Desde os primeiros atendimentos no internato, você com certeza já prescreveu diversos sintomáticos para dezenas de crises de enxaqueca no PS. Você também já sabe que há várias classes de medicações disponíveis e eficazes para tratamento da crise aguda de enxaqueca, desde analgésicos simples (dipirona, paracetamol) a medicações específicas para enxaqueca (triptanos).
Talvez você já tenha um conjunto de medicações possivelmente eficazes gravados na sua cabeça, mas você sabe escolher quais são as mais adequadas para começar a tratar a crise?
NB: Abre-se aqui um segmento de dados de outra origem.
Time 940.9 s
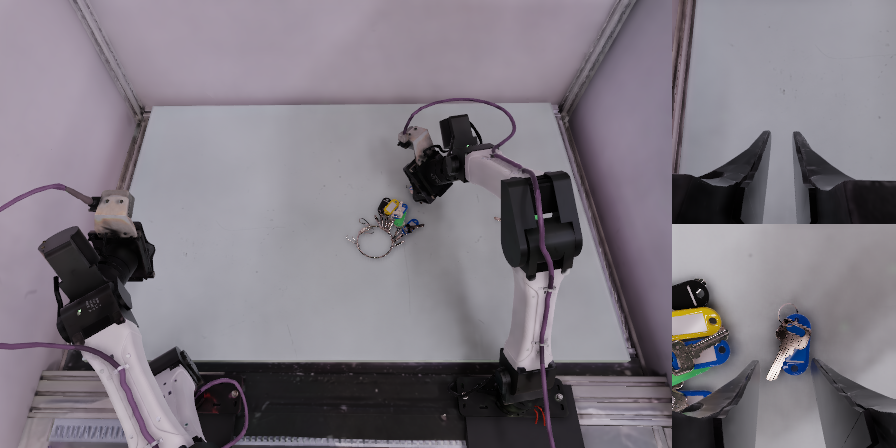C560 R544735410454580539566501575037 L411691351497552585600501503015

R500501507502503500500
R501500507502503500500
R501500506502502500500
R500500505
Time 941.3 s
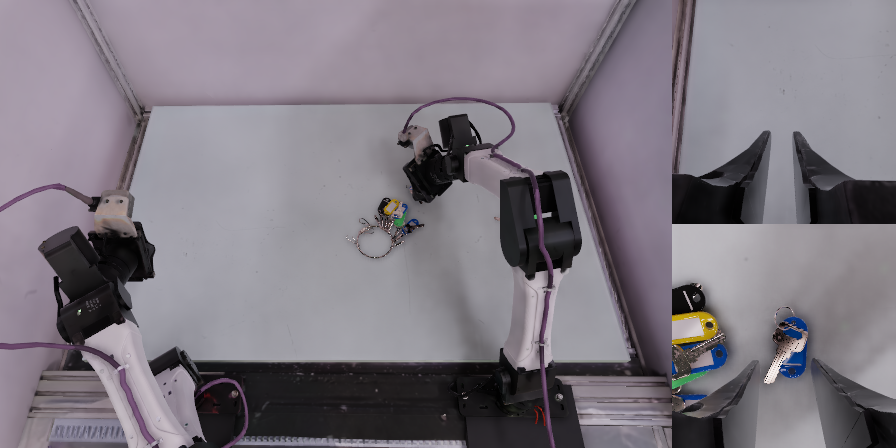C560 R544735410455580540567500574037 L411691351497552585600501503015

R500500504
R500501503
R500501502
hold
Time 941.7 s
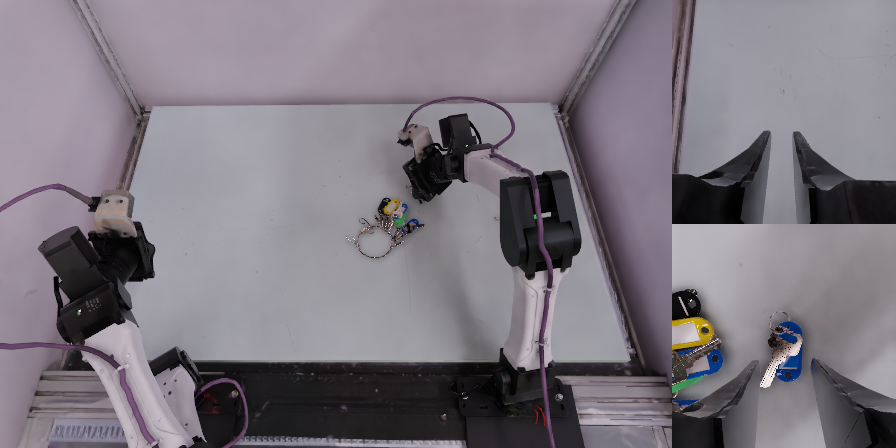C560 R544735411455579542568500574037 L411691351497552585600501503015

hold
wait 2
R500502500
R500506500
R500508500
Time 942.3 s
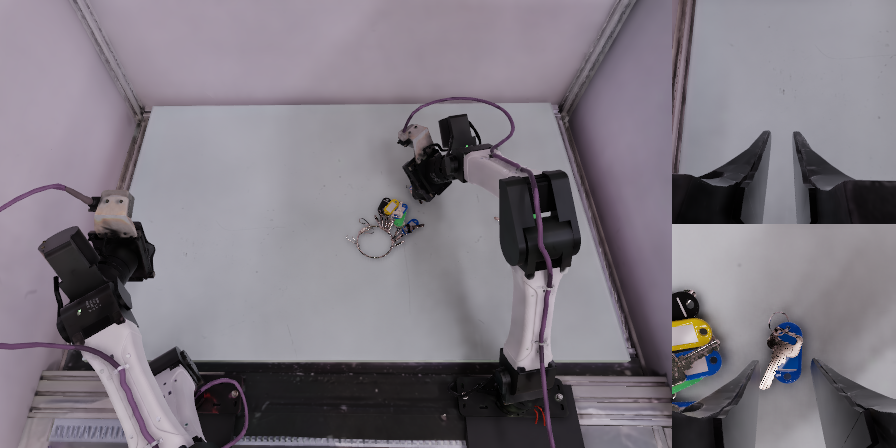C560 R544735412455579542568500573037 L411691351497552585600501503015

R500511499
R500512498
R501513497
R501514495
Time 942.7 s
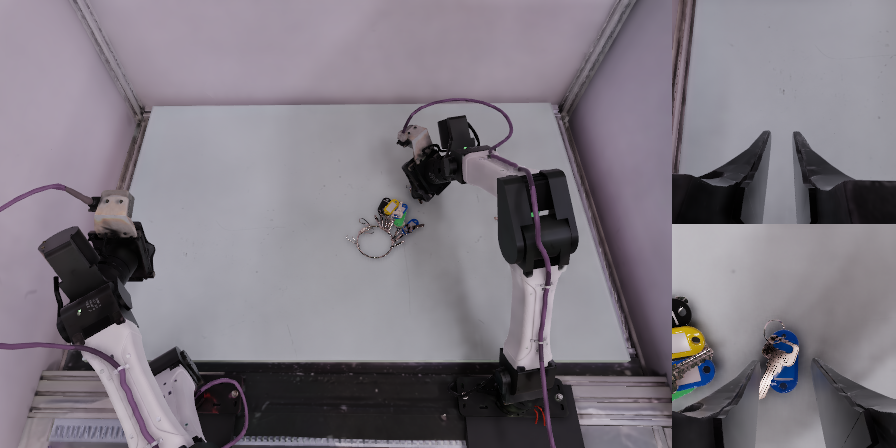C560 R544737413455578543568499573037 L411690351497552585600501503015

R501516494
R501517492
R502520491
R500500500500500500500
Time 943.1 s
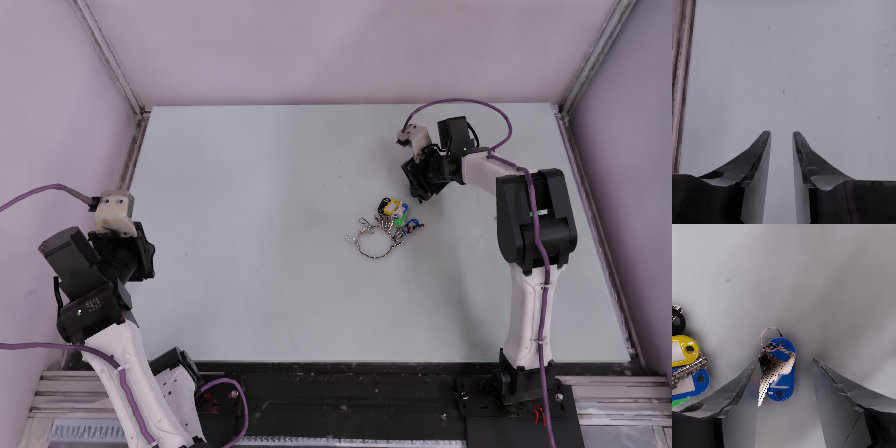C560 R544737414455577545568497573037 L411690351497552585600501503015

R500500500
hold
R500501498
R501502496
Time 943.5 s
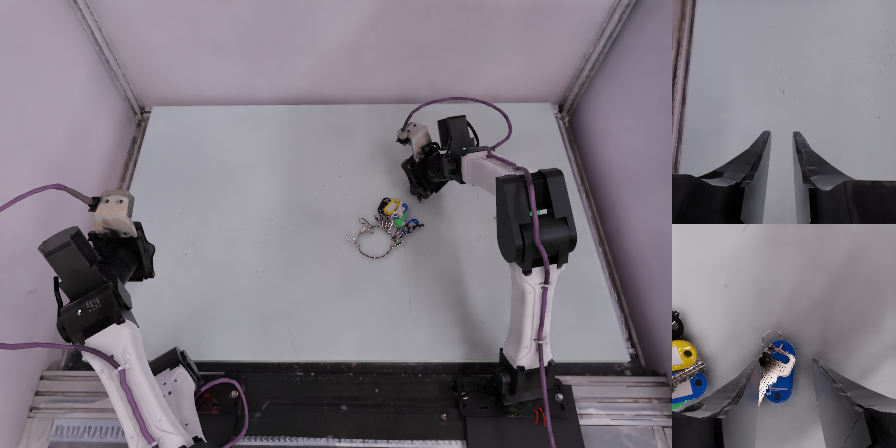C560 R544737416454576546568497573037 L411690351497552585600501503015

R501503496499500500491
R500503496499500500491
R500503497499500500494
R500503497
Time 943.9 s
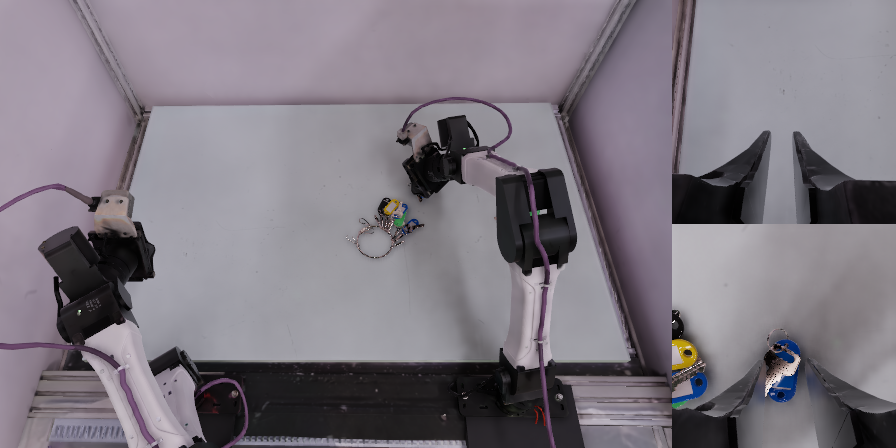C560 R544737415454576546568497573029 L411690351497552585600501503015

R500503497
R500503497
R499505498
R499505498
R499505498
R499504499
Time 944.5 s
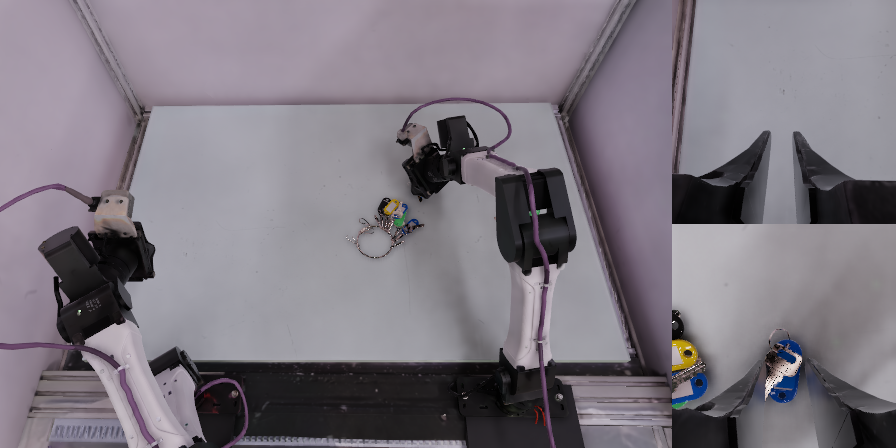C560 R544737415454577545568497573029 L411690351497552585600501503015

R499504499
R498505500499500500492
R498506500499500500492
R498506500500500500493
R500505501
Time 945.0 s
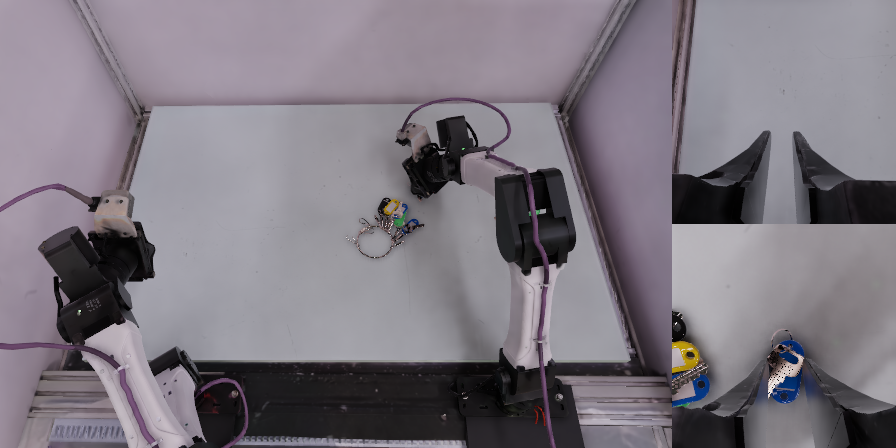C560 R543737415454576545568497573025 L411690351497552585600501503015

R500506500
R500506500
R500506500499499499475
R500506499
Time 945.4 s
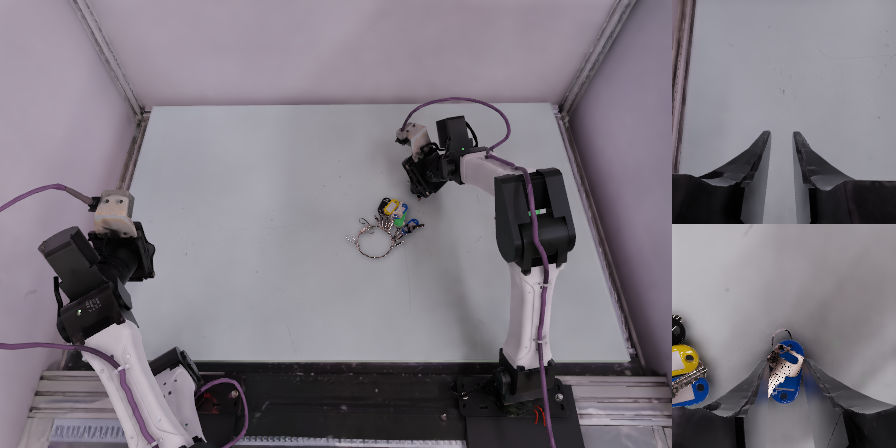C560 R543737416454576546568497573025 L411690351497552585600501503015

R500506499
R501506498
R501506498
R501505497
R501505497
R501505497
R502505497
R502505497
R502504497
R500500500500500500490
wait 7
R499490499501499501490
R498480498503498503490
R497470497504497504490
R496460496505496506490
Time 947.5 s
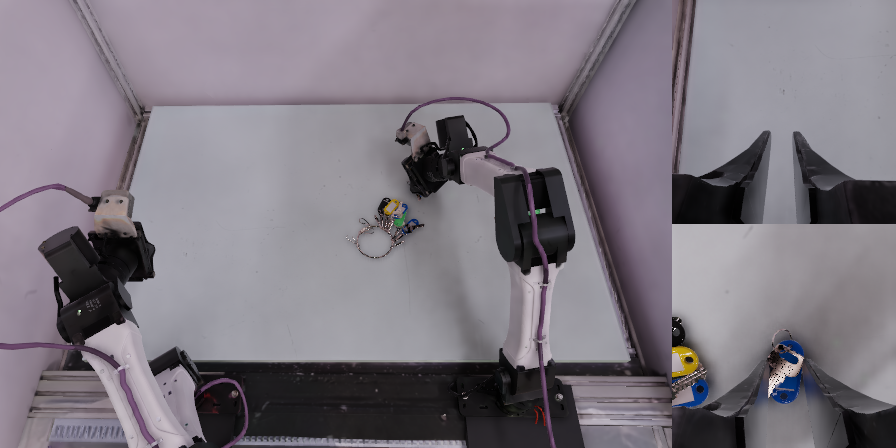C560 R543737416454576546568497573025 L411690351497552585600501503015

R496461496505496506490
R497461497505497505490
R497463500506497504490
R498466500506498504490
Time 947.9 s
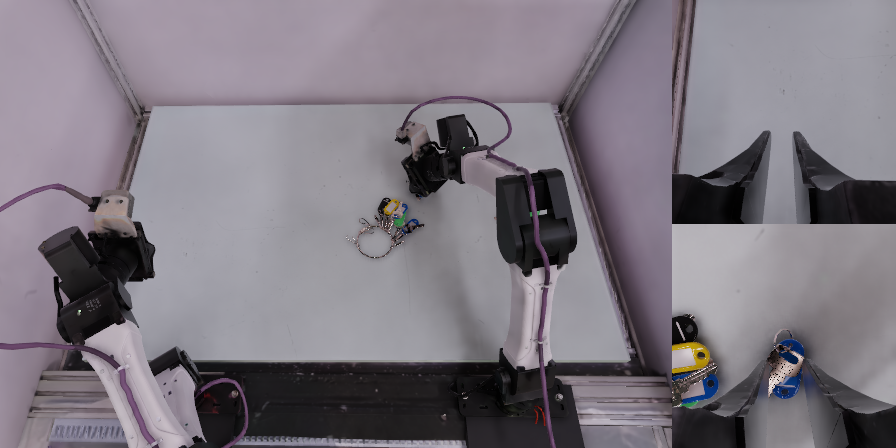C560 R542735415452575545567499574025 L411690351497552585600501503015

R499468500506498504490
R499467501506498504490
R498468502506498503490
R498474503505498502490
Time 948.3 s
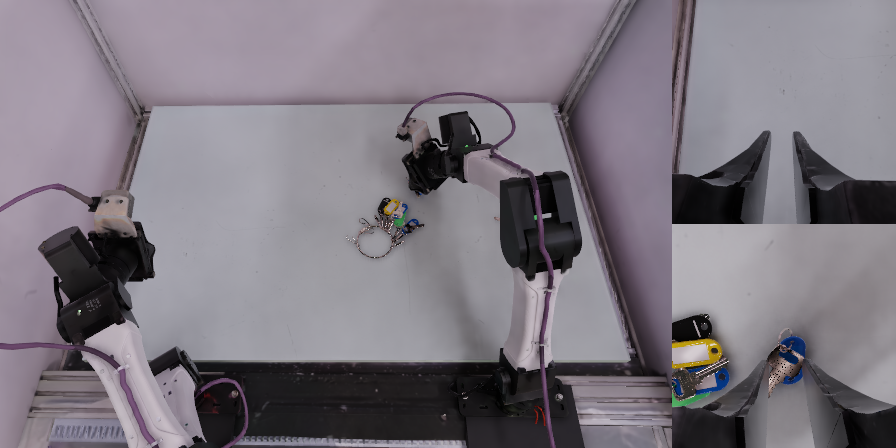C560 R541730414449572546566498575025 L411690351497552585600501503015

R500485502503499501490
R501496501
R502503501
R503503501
Qual a ordem delas? Para quais pacientes oferecê-las? E se não houve melhora suficiente, qual o próximo passo? Será que prescreveu da maneira correta? Sabe fazer as devidas orientações na alta?
Não importa se você é recém-formado, clínico geral ou tem alguma especialidade… você vai atender enxaqueca algumas vezes ao longo da sua carreira. Por isso, vale a pena aliviar a dor do seu paciente e depois encaminhar para o Neurologista, se necessário. Ou seja, se você souber fazer o tratamento da crise aguda de enxaqueca adequadamente, já é meio caminho andado.
Se ainda tem dúvida sobre o tratamento da crise aguda de enxaqueca no PS, esse artigo foi feito pra você!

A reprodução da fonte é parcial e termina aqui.